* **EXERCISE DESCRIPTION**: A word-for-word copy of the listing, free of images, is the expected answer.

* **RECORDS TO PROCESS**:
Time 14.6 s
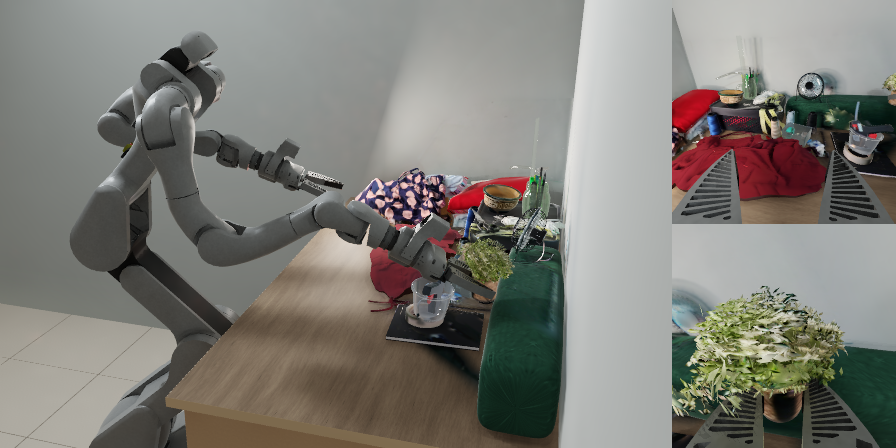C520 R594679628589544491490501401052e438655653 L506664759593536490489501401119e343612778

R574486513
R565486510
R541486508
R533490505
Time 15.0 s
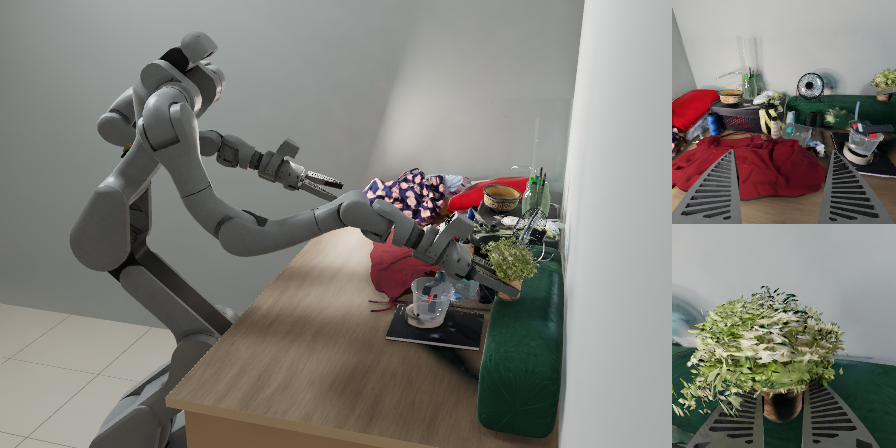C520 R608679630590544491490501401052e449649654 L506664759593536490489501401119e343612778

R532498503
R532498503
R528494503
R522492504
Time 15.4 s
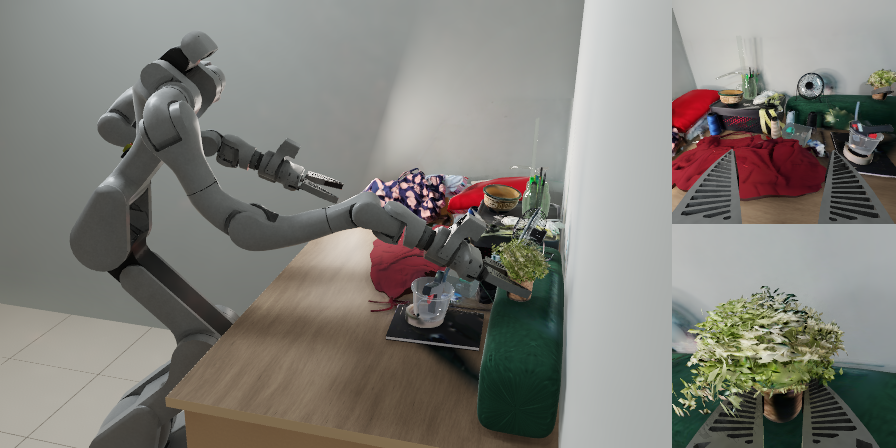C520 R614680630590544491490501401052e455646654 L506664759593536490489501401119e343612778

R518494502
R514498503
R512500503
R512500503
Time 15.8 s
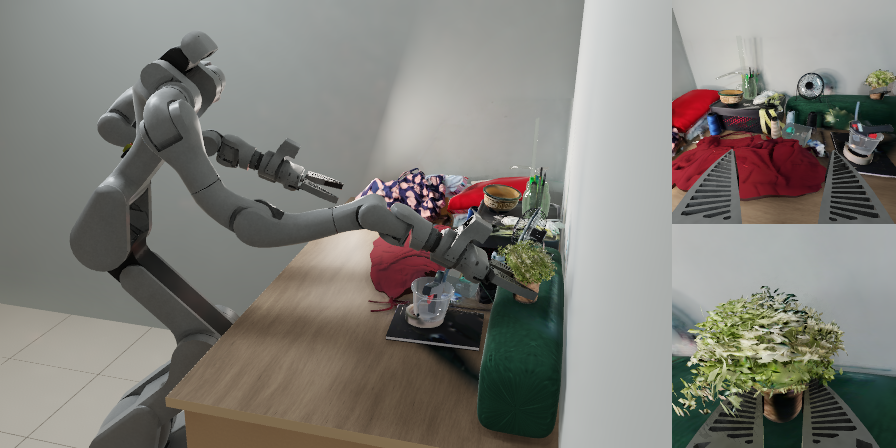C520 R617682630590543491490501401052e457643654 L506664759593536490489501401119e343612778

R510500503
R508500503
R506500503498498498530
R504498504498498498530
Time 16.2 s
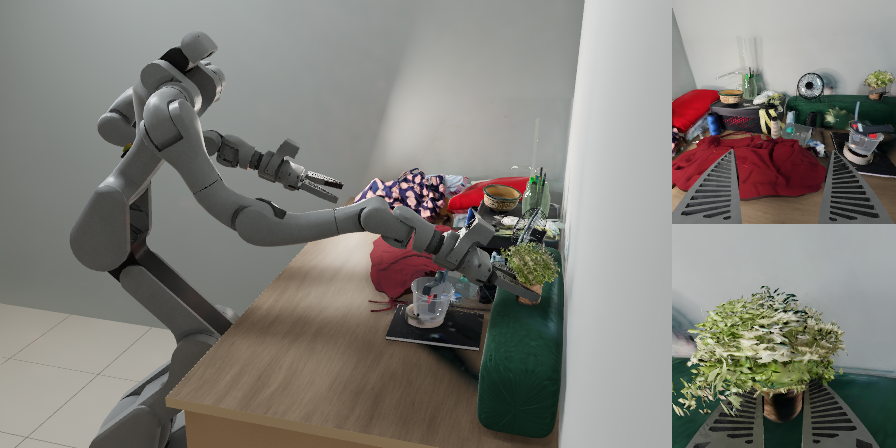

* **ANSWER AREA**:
Time 14.6 s
C520 R594679628589544491490501401052e438655653 L506664759593536490489501401119e343612778

R574486513
R565486510
R541486508
R533490505
Time 15.0 s
C520 R608679630590544491490501401052e449649654 L506664759593536490489501401119e343612778

R532498503
R532498503
R528494503
R522492504
Time 15.4 s
C520 R614680630590544491490501401052e455646654 L506664759593536490489501401119e343612778

R518494502
R514498503
R512500503
R512500503
Time 15.8 s
C520 R617682630590543491490501401052e457643654 L506664759593536490489501401119e343612778

R510500503
R508500503
R506500503498498498530
R504498504498498498530
Time 16.2 s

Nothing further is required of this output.